A key element was the testimony of David Tapias, R&I Manager at Fluidra, who explained the in-depth work they are undertaking, collaborating with EIG on strategy and with Lúcid on product design.
The event, presented by Juan Mellen, President of D!OS, started with an explanation of the conceptual framework and design approach, led by Cristina Sendra, Technical Director at EIG, and Marc Fabra, Co-Founder and Design Director at Lúcid.

Achievable goals to improve people's lives
Cristina highlighted the importance of setting expectations to achievable goals while maintaining the vision, in a process that must integrate different aspects affecting all areas of the company. She also emphasized the significance of ensuring that the materials used are safe and healthy at all stages of their lifecycle, as a key aspect of any circular design.
From there, step by step, progress toward the global vision of the system in which it will be integrated, to ensure it provides services properly, both in its intended function and at the end of its useful life.
"At EIG, we do not work to create products that have less impact, but rather to regenerate ecosystems, the economy, and improve people's lives," Cristina explained.

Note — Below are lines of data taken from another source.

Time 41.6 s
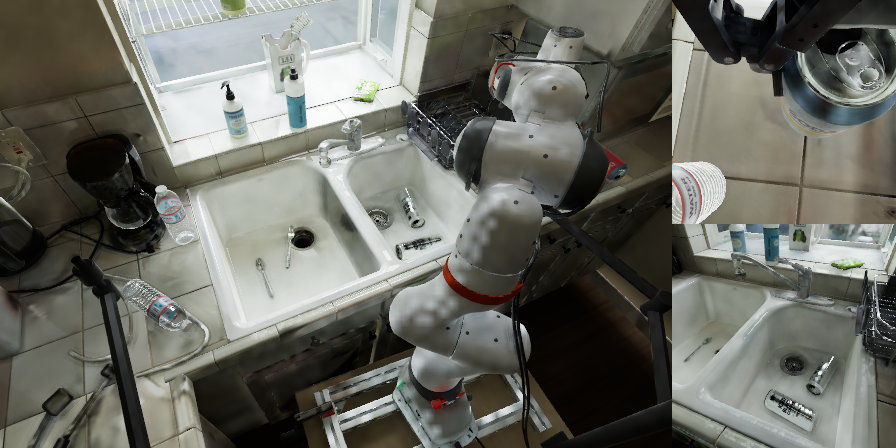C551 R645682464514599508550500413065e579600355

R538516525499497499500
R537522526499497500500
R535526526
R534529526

Designing from the business model
Marc pointed out that designing for a circular economy in the product field requires a fundamental shift: from thinking about the product, its function, and aesthetics to designing from the business model. That is, designing products that can respond and function within the new economic context.
By emphasizing a systemic perspective, design can prevent the issues we currently face with products designed for a linear economy. Marc explained that 80% of a product's impact is determined in the design phase.

Commitment from leadership
David shared the context in which Fluidra decided to deepen this innovation process within its ESG strategy. He emphasized as a fundamental aspect the direct and ongoing involvement of the company's top management, actively leading the change, along with the participation of multiple internal teams supported by external experts.
"To innovate in the product, you have to believe in it and create the culture, support it from leadership, with structure and resources."
As key takeaways, he noted that when applying the Cradle to Cradle approach to product analysis, they discovered that they actually knew very little about both the material composition and the supply chain behind it. This also makes it difficult to reduce upstream impacts and manage traceability and information transparency.
David also explained that, within their company, they had to standardize and establish their own circularity criteria, breaking them down into real concepts associated with concrete values. In their case, they numerically defined how much longer their products had to last, the percentage of recycled material they should contain, their recyclability percentage, and how much more repairable they needed to be, among many other indicators.
"Each company has to define with real values what it means to be circular. For us, it worked very well to assign how much more repairable, recyclable, or durable our products needed to be," David stated.
Attendees had the opportunity to engage in dialogue with David, who generously shared his experience in detail. The large number of questions and the interest generated extended the initial discussion by half an hour beyond the scheduled time.

Circular Ventures Workshop
We then moved on to the hands-on session, where all the companies had the opportunity to take on the challenge of thinking disruptively to create circular joint ventures.